On the Mechanism and Dynamics of Modular Addition: Fourier Features, Lottery Ticket, and Grokking

We present a comprehensive analysis of how two-layer neural networks learn features to solve the modular addition task. Our work provides a full mechanistic interpretation of the learned model and a theoretical explanation of its training dynamics. While prior work has identified that individual neurons learn single-frequency Fourier features and phase alignment, it does not fully explain how these features combine into a global solution. We bridge this gap by formalizing a diversification condition that emerges during training when overparametrized, consisting of two parts: phase symmetry and frequency diversification. We prove that these properties allow the network to collectively approximate a flawed indicator function on the correct logic for the modular addition task. While individual neurons produce noisy signals, the phase symmetry enables a majority-voting scheme that cancels out noise, allowing the network to robustly identify the correct sum. Furthermore, we explain the emergence of these features under random initialization via a lottery ticket mechanism. Our gradient flow analysis proves that frequencies compete within each neuron, with the "winner" determined by its initial spectral magnitude and phase alignment. From a technical standpoint, we provide a rigorous characterization of the layer-wise phase coupling dynamics and formalize the competitive landscape using the ODE comparison lemma. Finally, we use these insights to demystify grokking, characterizing it as a three-stage process involving memorization followed by two generalization phases, driven by the competition between loss minimization and weight decay.
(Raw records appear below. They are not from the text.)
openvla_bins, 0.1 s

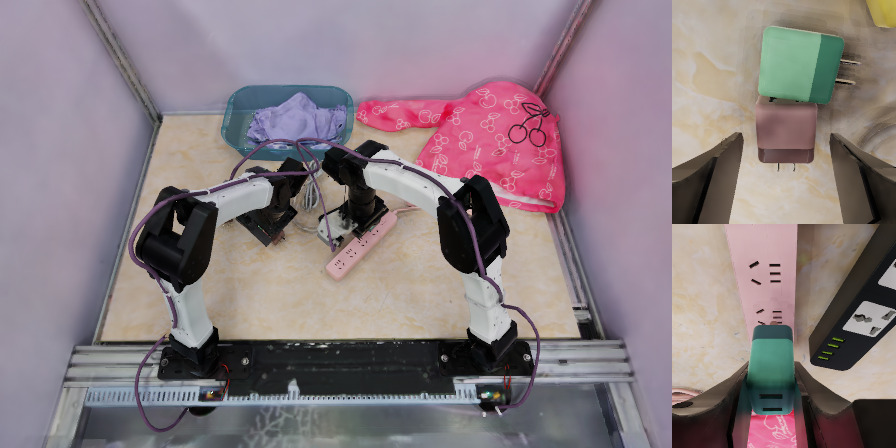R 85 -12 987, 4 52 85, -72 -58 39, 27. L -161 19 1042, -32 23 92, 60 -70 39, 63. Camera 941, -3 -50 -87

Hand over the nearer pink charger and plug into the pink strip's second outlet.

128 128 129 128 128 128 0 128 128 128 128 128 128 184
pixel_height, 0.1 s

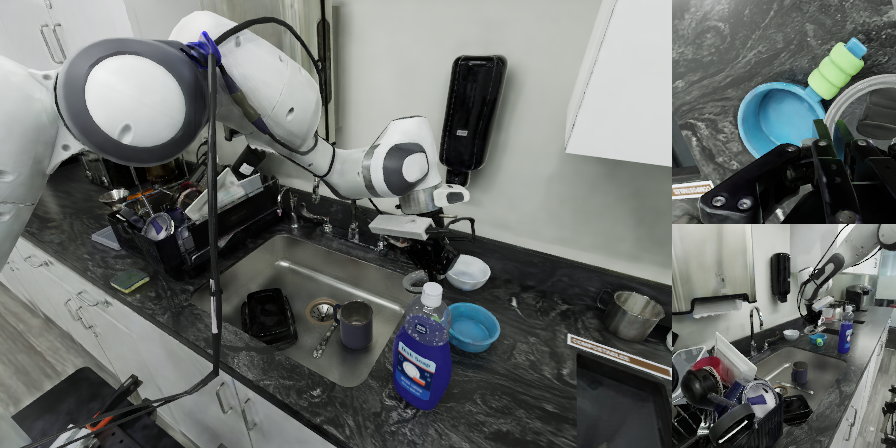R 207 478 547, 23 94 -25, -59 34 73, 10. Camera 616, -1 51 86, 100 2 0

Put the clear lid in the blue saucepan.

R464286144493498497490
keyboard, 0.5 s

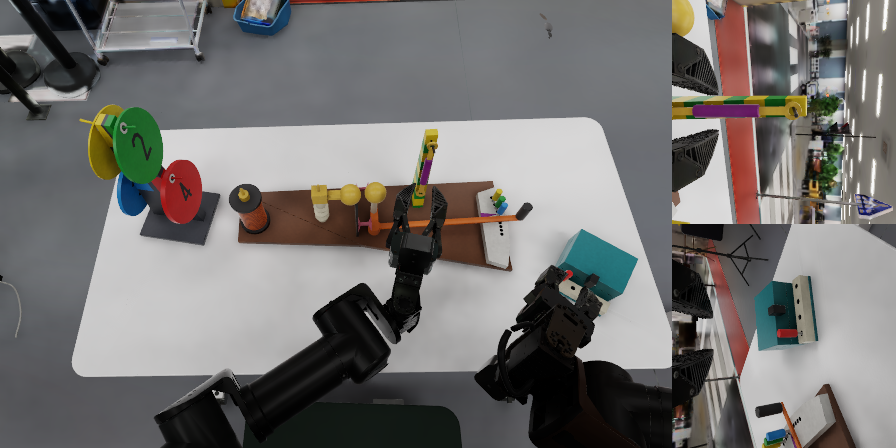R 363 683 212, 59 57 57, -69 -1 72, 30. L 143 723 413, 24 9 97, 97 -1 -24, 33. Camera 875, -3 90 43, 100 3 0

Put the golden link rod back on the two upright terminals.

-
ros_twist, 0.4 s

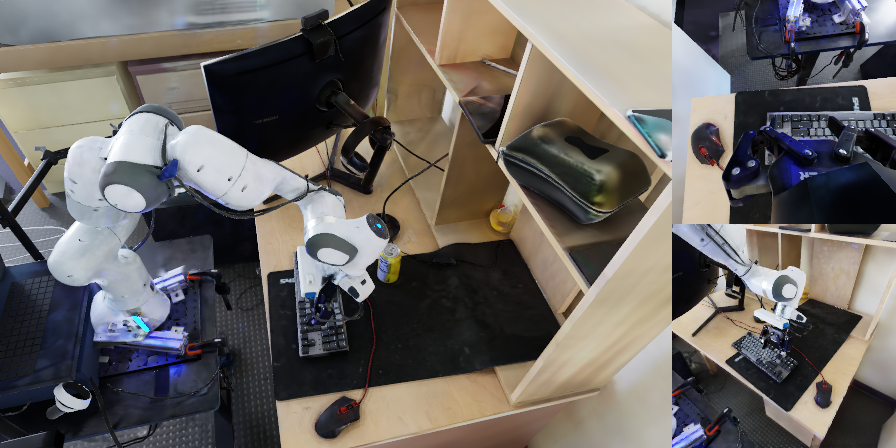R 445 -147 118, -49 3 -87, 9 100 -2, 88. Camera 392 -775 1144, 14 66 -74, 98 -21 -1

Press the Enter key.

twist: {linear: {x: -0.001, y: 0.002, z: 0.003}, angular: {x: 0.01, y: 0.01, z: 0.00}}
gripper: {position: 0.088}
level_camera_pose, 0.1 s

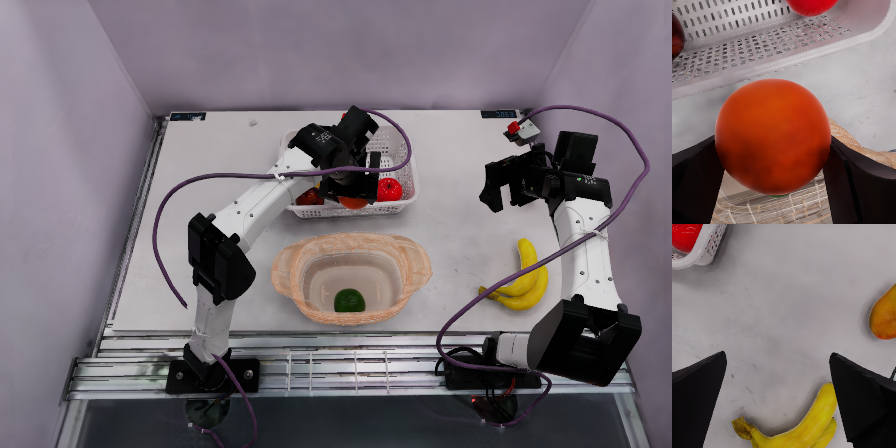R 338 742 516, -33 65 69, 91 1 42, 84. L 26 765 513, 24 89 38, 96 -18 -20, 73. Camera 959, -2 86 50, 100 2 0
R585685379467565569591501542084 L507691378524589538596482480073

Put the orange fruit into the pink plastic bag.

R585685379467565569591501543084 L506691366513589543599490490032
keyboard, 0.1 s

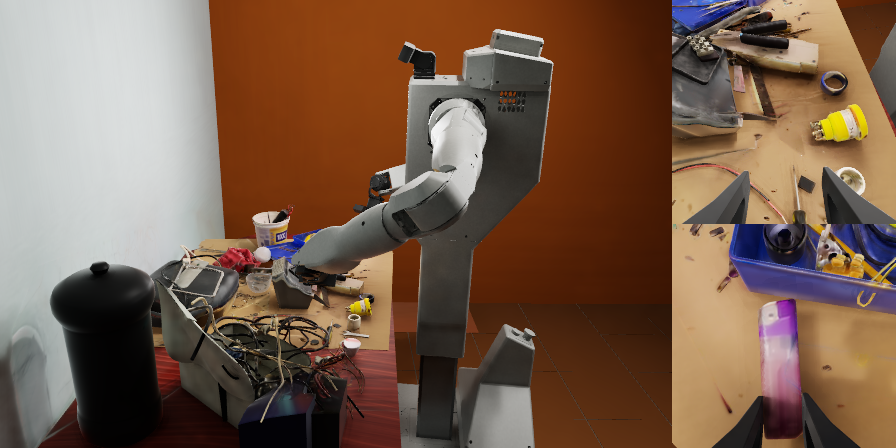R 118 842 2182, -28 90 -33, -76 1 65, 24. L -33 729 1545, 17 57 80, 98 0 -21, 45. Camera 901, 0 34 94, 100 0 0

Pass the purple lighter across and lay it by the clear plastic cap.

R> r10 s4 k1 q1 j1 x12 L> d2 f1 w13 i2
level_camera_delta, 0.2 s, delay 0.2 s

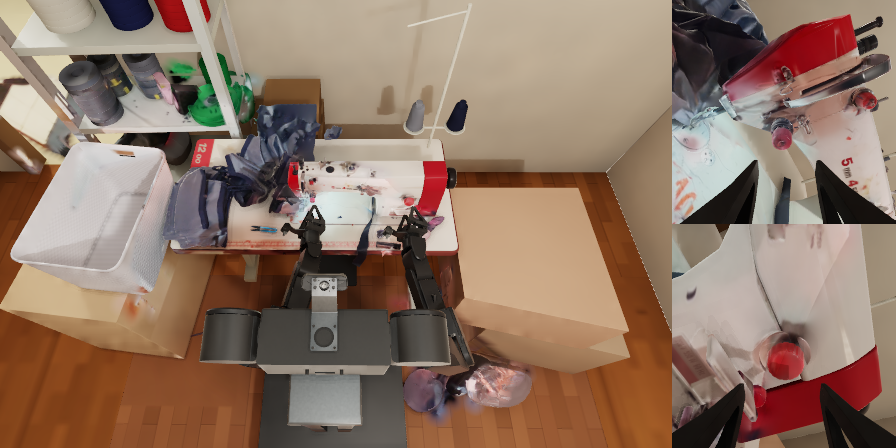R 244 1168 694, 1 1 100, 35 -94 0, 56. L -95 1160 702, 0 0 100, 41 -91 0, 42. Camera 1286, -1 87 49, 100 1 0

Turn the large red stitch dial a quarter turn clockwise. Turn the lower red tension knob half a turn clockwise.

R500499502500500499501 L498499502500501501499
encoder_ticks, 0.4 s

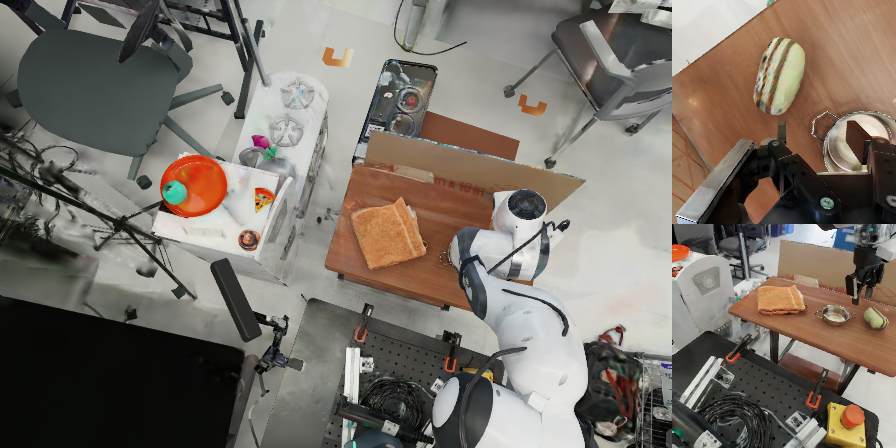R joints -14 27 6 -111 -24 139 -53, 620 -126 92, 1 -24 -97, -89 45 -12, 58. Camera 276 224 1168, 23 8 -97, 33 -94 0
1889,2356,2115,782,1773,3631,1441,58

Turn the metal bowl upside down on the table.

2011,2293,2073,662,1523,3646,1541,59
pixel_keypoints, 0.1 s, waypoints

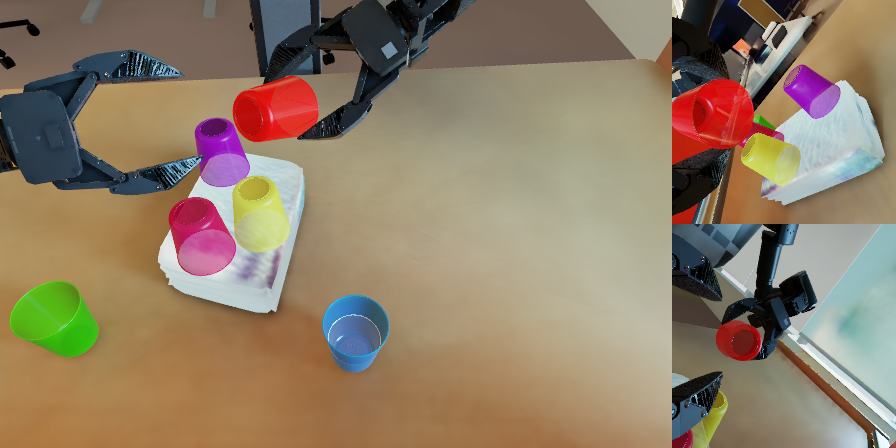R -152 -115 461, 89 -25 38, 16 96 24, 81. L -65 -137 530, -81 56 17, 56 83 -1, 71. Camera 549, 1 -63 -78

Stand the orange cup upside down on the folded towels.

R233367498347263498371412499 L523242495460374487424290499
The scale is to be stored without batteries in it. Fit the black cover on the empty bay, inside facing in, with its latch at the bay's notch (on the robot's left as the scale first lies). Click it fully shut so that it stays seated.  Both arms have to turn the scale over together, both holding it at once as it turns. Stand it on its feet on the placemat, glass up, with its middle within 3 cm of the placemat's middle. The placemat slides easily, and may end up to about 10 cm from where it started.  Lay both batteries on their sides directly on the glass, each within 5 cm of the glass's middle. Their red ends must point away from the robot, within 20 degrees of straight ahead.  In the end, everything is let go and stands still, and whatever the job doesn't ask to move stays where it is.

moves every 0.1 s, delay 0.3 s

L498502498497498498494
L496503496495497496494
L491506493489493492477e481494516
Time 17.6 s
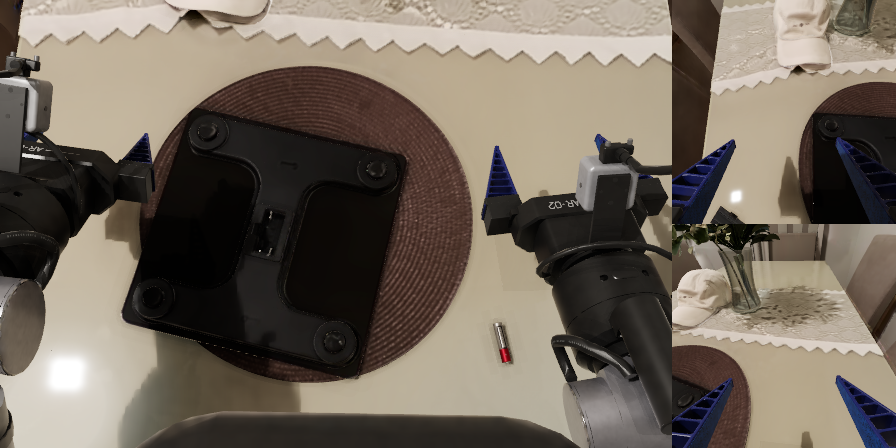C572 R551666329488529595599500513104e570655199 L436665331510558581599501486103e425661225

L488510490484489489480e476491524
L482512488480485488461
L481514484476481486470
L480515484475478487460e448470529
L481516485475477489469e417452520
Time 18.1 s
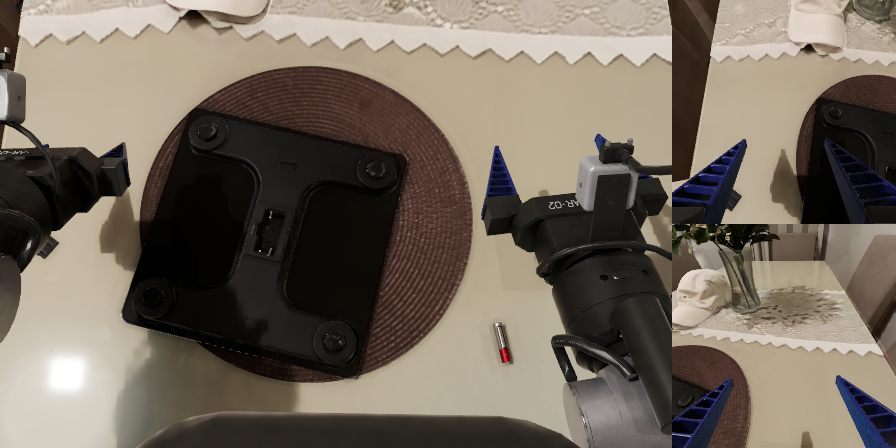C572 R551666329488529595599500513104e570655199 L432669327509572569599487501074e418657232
翻译：本文对双层神经网络如何学习特征以解决模块加法任务进行了全面分析。我们的工作为所学模型提供了完整的机制性解释，并对其训练动力学给出了理论说明。尽管先前研究已发现单个神经元学习单频傅里叶特征并进行相位对齐，但未能完全解释这些特征如何组合成全局解。我们通过形式化训练过程中在过参数化条件下出现的多样化条件来弥合这一差距，该条件包含两部分：相位对称性与频率多样化。我们证明这些特性使网络能够集体逼近模块加法任务正确逻辑上的一个有缺陷的指示函数。虽然单个神经元产生噪声信号，但相位对称性实现了多数表决机制以抵消噪声，使网络能够稳健识别正确和。此外，我们通过彩票假设机制解释了这些特征在随机初始化下的涌现。我们的梯度流分析证明频率在每个神经元内部竞争，“胜者”由其初始频谱幅值与相位对齐决定。从技术角度，我们严格刻画了逐层相位耦合动力学，并利用ODE比较引理形式化了竞争格局。最后，我们运用这些见解揭示了“顿悟”现象，将其描述为包含记忆阶段及两个泛化阶段的三阶段过程，由损失最小化与权重衰减之间的竞争所驱动。